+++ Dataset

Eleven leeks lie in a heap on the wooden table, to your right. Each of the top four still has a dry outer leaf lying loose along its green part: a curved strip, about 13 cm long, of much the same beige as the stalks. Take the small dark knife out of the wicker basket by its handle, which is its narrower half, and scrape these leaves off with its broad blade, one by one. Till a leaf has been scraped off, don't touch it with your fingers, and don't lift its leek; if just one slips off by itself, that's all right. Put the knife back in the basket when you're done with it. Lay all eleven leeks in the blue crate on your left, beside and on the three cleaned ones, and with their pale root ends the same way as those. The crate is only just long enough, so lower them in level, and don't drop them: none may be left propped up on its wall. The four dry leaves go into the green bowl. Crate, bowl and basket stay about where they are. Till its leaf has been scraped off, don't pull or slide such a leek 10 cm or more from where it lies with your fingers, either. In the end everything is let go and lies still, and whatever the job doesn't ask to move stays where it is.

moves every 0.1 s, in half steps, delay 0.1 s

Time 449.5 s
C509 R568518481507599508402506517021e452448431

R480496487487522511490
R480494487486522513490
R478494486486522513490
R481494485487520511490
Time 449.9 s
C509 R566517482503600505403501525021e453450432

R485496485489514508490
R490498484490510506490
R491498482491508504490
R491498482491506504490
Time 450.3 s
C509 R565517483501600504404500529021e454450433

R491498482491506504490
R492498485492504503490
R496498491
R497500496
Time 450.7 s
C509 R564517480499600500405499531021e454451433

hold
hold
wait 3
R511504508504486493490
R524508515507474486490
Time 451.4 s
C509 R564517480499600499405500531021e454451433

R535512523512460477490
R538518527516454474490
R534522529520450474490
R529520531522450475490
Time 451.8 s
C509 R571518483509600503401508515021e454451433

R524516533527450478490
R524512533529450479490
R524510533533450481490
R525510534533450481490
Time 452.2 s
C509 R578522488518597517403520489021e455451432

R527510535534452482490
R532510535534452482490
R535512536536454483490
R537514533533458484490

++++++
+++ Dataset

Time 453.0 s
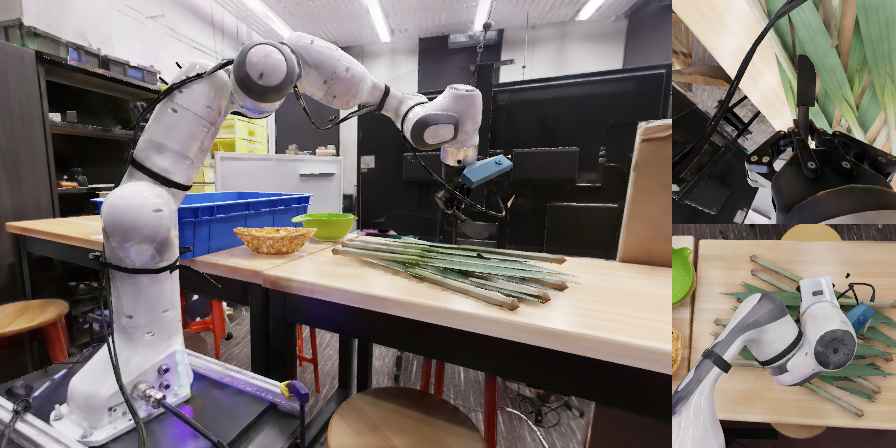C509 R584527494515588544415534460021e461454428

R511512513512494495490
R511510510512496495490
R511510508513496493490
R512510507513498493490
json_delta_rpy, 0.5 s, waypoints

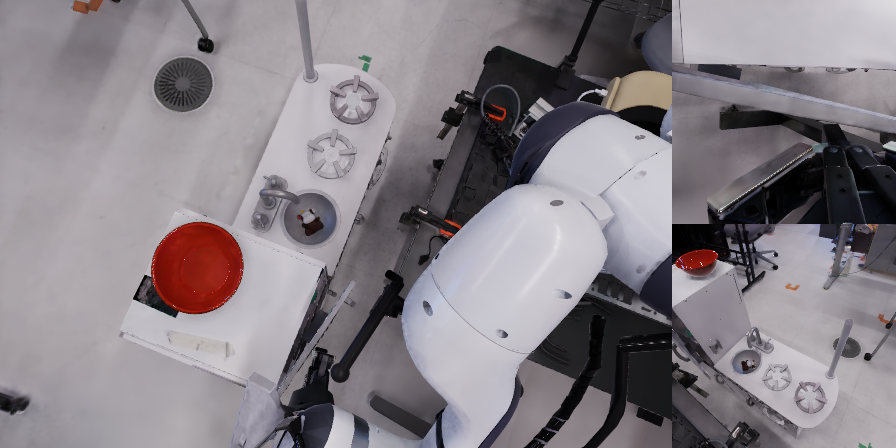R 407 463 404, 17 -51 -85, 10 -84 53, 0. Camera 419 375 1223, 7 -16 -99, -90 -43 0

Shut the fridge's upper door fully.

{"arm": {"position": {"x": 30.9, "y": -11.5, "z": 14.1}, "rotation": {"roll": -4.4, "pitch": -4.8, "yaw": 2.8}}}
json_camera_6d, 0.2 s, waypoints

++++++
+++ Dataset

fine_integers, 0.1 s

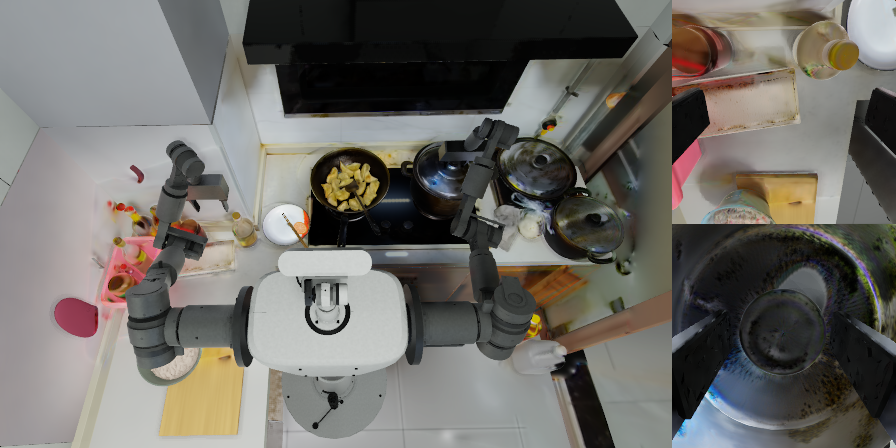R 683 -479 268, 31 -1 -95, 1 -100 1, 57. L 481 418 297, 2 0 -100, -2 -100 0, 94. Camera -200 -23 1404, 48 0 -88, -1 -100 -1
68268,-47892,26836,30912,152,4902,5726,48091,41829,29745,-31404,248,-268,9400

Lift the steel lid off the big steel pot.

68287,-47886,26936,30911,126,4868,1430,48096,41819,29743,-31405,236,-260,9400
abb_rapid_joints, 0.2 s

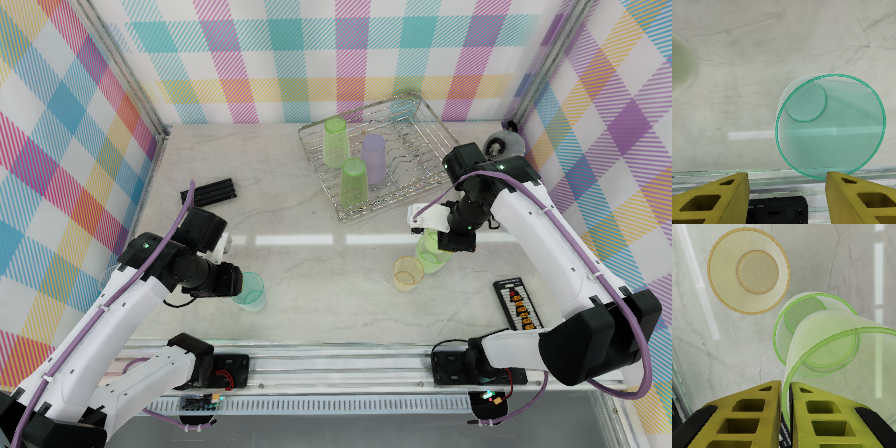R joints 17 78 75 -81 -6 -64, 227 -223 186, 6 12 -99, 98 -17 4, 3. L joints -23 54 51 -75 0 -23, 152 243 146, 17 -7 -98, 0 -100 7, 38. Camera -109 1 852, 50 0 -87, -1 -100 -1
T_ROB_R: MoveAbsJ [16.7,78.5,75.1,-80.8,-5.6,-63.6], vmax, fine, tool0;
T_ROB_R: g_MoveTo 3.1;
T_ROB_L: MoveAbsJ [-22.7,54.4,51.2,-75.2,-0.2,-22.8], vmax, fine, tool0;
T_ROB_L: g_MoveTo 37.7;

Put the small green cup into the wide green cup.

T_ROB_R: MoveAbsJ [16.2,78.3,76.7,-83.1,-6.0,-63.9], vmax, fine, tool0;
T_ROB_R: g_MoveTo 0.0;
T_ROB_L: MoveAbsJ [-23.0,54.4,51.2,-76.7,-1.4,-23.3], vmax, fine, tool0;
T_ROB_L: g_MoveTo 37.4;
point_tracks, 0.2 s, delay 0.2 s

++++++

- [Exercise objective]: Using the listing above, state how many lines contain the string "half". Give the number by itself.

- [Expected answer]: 2